Objects eligible for the AG

I think it’s easier to understand if we rework the drawings, seeing what happens line by line.

Line 3:

Rabbit one = new Rabbit();

An instance of Rabbit, for which the variable one points. That is to say:

Line 4:

Rabbit two = new Rabbit();

We create another instance of Rabbit and assign in the variable two:

Line 5:

Rabbit three = one;

The variable three points to the same place where one is pointing (that is to the Rabbit created in row 3):

So far so good, we have 2 instances of Rabbit and three variables, of which two (one and three) point to an instance of Rabbit and a (two) points to the other instance.

Line 6:

Now I think that’s the point that’s got you confused:

one = null;

Here we make the variable one point to null. That is, it stops pointing to the instance of Rabbit:

Note that only the variable one is null, but three still pointing to the instance of Rabbit. And as each of the instances of Rabbit still contains references to them, none is eligible for the GC.

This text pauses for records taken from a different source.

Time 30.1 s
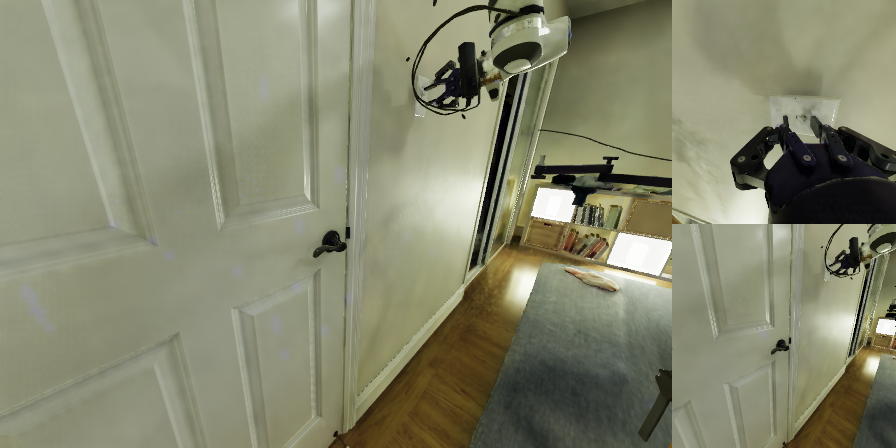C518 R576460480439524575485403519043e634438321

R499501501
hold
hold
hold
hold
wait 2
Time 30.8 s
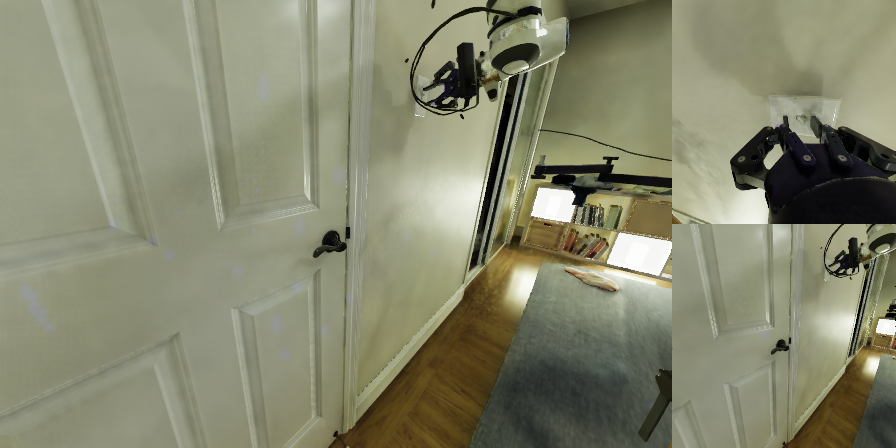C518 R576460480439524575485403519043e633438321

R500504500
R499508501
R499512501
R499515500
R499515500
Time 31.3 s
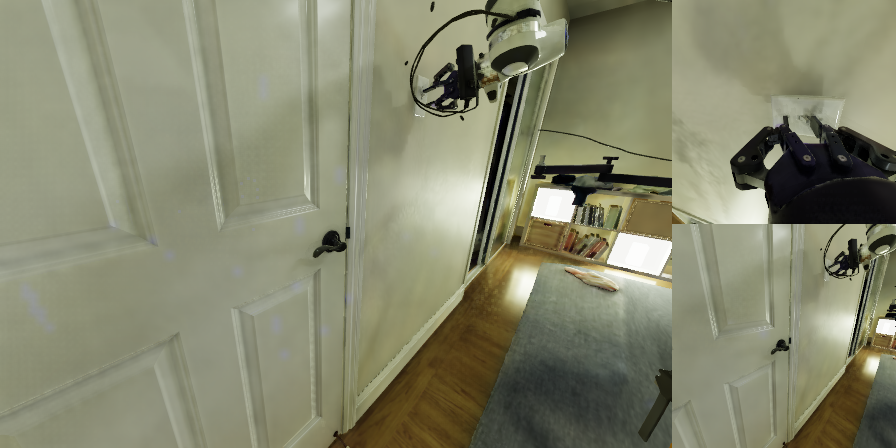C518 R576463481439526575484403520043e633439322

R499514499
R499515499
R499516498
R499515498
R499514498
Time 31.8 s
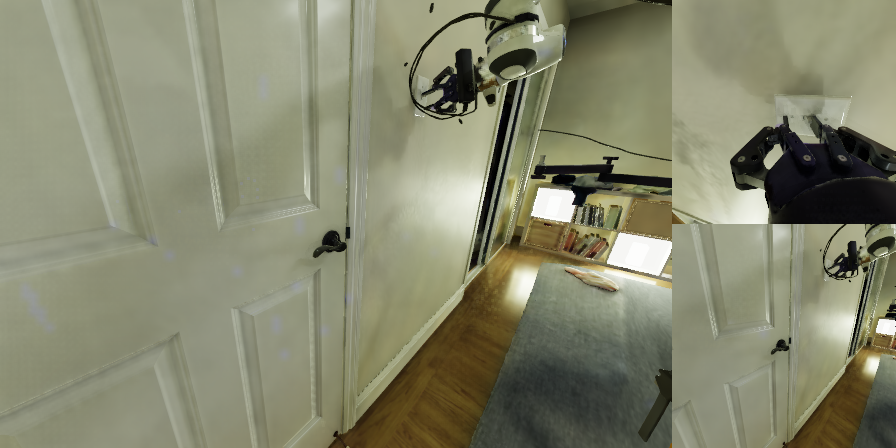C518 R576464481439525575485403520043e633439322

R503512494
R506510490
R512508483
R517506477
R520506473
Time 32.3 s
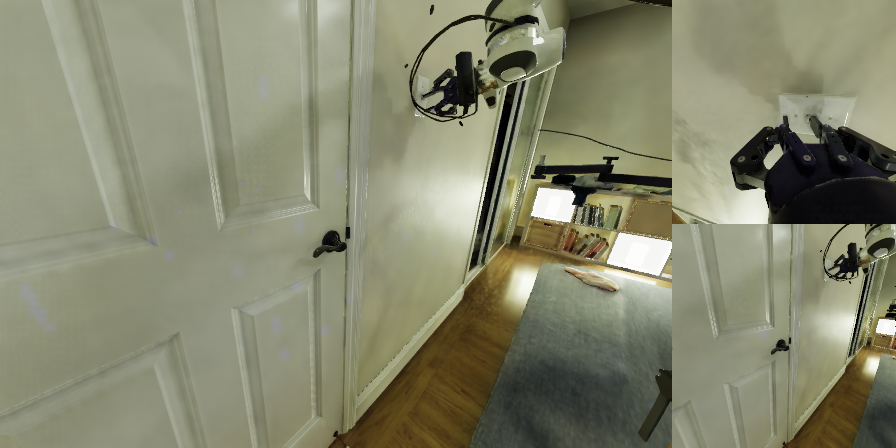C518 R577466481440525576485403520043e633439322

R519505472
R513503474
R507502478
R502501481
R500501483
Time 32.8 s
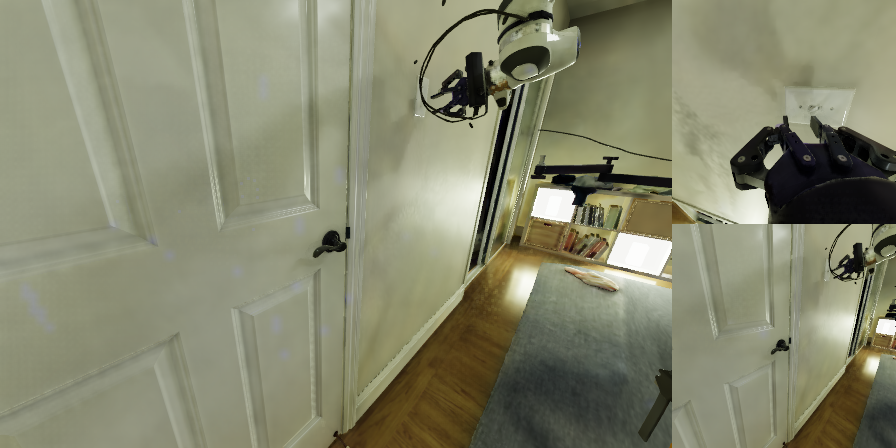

But why three is not null if it pointed to the same location as one? This happens because the variables are not the object itself, but references to it. Making an analogy, imagine that I have two sheets of paper and write my address on both. Both have a reference to the same address, but none of them is the actual location (they only point to the location, only have a reference indicating where it is). If I tear/burn/grind one of the sheets, the other will remain intact and pointing to the address.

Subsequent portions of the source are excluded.